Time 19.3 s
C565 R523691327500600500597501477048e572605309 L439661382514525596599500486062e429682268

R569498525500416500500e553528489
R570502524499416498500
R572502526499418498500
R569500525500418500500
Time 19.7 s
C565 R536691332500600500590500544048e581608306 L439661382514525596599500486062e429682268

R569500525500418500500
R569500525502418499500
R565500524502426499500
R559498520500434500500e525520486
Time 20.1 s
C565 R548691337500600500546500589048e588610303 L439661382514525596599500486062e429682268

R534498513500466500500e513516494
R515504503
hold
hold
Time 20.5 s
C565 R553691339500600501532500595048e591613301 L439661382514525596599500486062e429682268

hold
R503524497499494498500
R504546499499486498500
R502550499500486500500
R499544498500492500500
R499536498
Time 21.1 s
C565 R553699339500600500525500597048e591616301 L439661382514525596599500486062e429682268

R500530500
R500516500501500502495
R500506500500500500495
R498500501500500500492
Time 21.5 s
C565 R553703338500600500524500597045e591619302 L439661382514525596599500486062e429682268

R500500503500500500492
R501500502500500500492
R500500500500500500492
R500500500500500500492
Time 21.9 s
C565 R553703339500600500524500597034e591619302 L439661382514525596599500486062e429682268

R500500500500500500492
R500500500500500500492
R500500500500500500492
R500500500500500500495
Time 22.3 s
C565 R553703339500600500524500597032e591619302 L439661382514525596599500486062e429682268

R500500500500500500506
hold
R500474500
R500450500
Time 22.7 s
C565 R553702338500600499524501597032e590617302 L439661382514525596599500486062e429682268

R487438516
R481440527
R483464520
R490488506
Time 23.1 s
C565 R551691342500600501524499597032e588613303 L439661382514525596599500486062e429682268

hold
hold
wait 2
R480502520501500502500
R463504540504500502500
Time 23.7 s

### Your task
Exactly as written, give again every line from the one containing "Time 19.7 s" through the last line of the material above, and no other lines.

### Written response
Time 19.7 s
C565 R536691332500600500590500544048e581608306 L439661382514525596599500486062e429682268

R569500525500418500500
R569500525502418499500
R565500524502426499500
R559498520500434500500e525520486
Time 20.1 s
C565 R548691337500600500546500589048e588610303 L439661382514525596599500486062e429682268

R534498513500466500500e513516494
R515504503
hold
hold
Time 20.5 s
C565 R553691339500600501532500595048e591613301 L439661382514525596599500486062e429682268

hold
R503524497499494498500
R504546499499486498500
R502550499500486500500
R499544498500492500500
R499536498
Time 21.1 s
C565 R553699339500600500525500597048e591616301 L439661382514525596599500486062e429682268

R500530500
R500516500501500502495
R500506500500500500495
R498500501500500500492
Time 21.5 s
C565 R553703338500600500524500597045e591619302 L439661382514525596599500486062e429682268

R500500503500500500492
R501500502500500500492
R500500500500500500492
R500500500500500500492
Time 21.9 s
C565 R553703339500600500524500597034e591619302 L439661382514525596599500486062e429682268

R500500500500500500492
R500500500500500500492
R500500500500500500492
R500500500500500500495
Time 22.3 s
C565 R553703339500600500524500597032e591619302 L439661382514525596599500486062e429682268

R500500500500500500506
hold
R500474500
R500450500
Time 22.7 s
C565 R553702338500600499524501597032e590617302 L439661382514525596599500486062e429682268

R487438516
R481440527
R483464520
R490488506
Time 23.1 s
C565 R551691342500600501524499597032e588613303 L439661382514525596599500486062e429682268

hold
hold
wait 2
R480502520501500502500
R463504540504500502500
Time 23.7 s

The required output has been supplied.